Tories fail to draw line under 'plebgate' row
As some MPs rally round Andrew Mitchell, others ask why Cameron has not sacked him
The embattled Chief Whip Andrew Mitchell has had messages of support from 70 MPs over the continuing fallout from his rant at police officers, it emerged yesterday.
As the House of Commons returns for the first time since last month's incident at the gates of Downing Street, David Cameron continued to support Mr Mitchell, despite senior police officers calling on the minister to quit over his alleged "pleb" remark.
Signs of an "Operation Save Andrew" began to emerge after extraordinary levels of disquiet from ministers about the row during the Conservative Party conference in Birmingham last week.
One minister said the incident had made the Prime Minister "the angriest I've ever seen him", raising questions over why Mr Cameron failed to sack Mr Mitchell.
The Chief Whip returns to his desk in Downing Street tomorrow to resume "business as usual", according to sources. One friend said the minister had received about 70 messages of support from Tory MPs and that the 14 whips under his command were "solidly behind him". But there are many MPs, including at least four members of the Cabinet, who doubt that he can hang on to his job.
The row failed to die down after Mr Mitchell held talks with three members of the West Mercia and Warwickshire police federations at his constituency office in Sutton Coldfield on Friday. Mr Mitchell reiterated his apology but refused to tell the officers exactly what he said, apart from insisting that he did not use the word "pleb".
Philip Hammond, the Defence Secretary, accused the Police Federation of fuelling the row "for their own purposes". He told Radio 4's Any Questions?: "We've now got other people who were not involved in the incident who seem to be trying to hijack this issue and take it forward for their own purposes."

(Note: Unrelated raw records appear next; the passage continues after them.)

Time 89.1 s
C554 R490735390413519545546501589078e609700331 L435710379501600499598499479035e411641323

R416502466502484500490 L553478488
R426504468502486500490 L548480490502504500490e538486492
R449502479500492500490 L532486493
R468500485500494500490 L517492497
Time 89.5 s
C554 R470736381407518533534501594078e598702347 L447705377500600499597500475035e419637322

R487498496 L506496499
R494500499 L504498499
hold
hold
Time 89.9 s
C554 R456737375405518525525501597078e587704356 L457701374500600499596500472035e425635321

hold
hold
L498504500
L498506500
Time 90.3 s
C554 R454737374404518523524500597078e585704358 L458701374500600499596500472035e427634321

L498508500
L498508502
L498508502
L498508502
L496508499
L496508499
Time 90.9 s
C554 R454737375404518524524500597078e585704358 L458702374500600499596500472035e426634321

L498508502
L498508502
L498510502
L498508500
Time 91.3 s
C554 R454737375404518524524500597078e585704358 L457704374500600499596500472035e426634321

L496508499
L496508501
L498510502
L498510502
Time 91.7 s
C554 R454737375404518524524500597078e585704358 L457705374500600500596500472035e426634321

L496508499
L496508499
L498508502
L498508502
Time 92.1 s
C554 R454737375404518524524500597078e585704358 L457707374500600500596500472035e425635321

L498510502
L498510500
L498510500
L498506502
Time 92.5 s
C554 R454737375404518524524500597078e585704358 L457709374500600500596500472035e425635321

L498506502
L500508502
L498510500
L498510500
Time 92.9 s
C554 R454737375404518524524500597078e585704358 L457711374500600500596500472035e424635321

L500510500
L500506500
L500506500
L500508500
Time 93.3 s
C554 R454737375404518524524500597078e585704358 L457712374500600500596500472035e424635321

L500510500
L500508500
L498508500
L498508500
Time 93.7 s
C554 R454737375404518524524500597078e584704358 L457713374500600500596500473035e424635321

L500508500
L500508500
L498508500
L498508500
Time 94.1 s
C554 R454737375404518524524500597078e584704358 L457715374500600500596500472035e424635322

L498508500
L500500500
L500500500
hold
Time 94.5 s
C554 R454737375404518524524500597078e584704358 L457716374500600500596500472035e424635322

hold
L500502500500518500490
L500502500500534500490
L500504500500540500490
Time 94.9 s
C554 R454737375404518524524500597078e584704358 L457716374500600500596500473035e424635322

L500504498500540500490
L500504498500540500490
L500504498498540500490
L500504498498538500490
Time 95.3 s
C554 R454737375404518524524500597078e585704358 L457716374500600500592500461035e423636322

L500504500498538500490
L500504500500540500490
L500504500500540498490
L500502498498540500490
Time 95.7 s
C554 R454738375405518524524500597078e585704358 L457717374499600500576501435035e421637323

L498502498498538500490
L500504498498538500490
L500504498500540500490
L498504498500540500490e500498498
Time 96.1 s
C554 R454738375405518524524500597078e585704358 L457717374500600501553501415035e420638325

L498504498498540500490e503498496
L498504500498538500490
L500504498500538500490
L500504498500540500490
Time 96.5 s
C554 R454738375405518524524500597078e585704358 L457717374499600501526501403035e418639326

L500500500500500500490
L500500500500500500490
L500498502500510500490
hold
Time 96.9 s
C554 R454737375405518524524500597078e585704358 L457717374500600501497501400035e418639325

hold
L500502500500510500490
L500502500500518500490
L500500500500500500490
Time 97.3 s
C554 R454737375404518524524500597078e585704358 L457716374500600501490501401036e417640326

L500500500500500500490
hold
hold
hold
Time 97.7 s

It is understood that Mr Cameron and Mr Mitchell have not held a full discussion about the matter, apart from it being mentioned in passing. But one minister said several leading members of constituency associations had approached him to complain about Mr Mitchell's behaviour. "People are asking when Mitchell will go," the minister said, "and it's difficult to disagree with them. David has let it go on too long."
A No 10 spokesman said: "The Prime Minister thinks what he did was completely unacceptable, but he has apologised to the officers who don't want to take it any further."
Yvette Cooper, the shadow Home Secretary, said: "David Cameron is the only person left still backing Andrew Mitchell. How long is the Prime Minister going to let this drag on?"